State of the Low-Income Housing Finance Market 2018

May 31, 2018 11:00 AM ET

State of the Low-Income Housing Finance Market 2018

May 31, 2018 /3BL Media/ - Rapid urbanization and the lack of planned affordable housing in India have led to a shortage of 10–12 million urban homes and 26–37 million urban households residing in informal housing, often in poor living conditions. The bulk of these households are low-income households working in the informal sector, who cannot obtain housing loans from banks and traditional housing finance companies, which provide loans on the basis of reliable income documentation. 

A new group of “Affordable Housing Finance Companies” (AHFCs) is now addressing this gap and serving low-income, urban informal customers using an innovation pioneered in India—field-based credit assessment.
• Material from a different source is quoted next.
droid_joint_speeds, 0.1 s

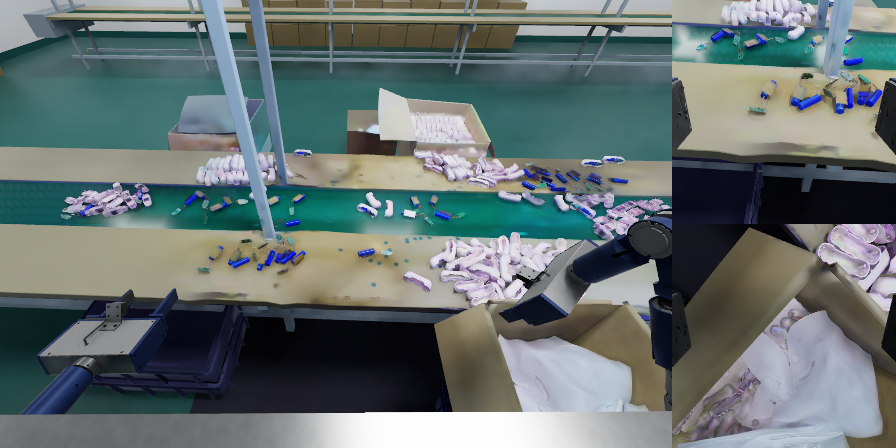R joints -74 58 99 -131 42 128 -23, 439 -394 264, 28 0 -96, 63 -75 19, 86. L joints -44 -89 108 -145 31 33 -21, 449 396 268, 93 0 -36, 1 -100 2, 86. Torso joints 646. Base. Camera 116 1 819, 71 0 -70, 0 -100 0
These companies have grown from a combined loan book of ₹1,000 crores ($200 million) in March 2013 to over ₹27,000 crores ($4.1 billion) now, and have facilitated the ownership of more than 230,000 affordable homes.  
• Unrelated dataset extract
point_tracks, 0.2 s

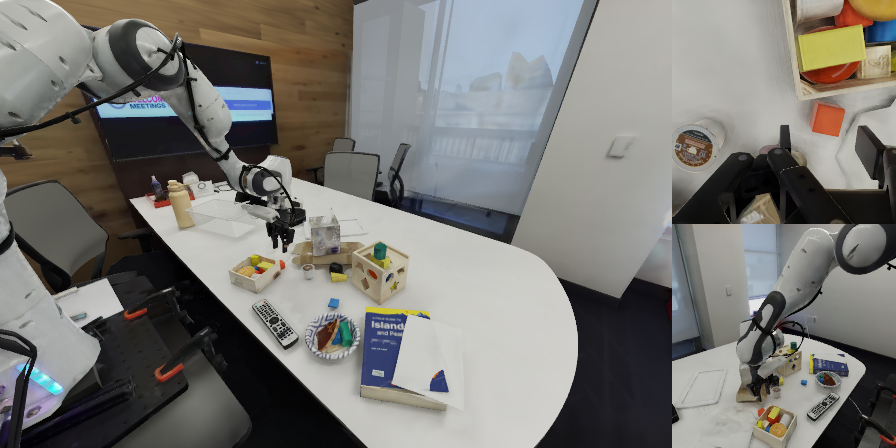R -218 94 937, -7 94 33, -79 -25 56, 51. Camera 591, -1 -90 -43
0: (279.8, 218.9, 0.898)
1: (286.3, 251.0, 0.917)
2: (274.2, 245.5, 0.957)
Due to the availability of equity and debt, and potential for geographic expansion, this market is likely to continue to grow rapidly. Our research examines the current state of the market and provides recommendations for facilitating greater scale so that even more households can to own or improve their homes. The report also includes a pragmatic set of recommendations for government to address issues, ensure robust growth and facilitate serving currently unserved/underserved segments.

Key Takeaways:

  • Because many low-income customers in India (earning $230-$770 a month) do not have formal documentation of income, AHFCs developed and proved a field-based, detailed credit assessment and verification process that could reliably assess income, assets, and repayment capability. The National Housing Bank (the regulator for housing finance in India) has played a strong role in nurturing this new model and there are now 26 such AHFCs playing in the market.
  • AHFCs have primarily financed independent units (“self-construction”) and homes in small multi-unit buildings built by informal developers. In addition to providing low-priced units for potential homeowners, this activity leads to both employment generation and improvement of rental stock.
  • The overall industry shows robust growth, with low NPAs, but banks/larger housing finance companies take over loans from the smaller AHFCs which do the fieldwork to acquire customers, without any compensation to these smaller AHFCs.
  • There are opportunities to use housing finance to improve living conditions for households living in slums and for customers approved for the Beneficiary Led Construction scheme of the PMAY. These segments remain unserved by housing finance, despite interest from lending organizations.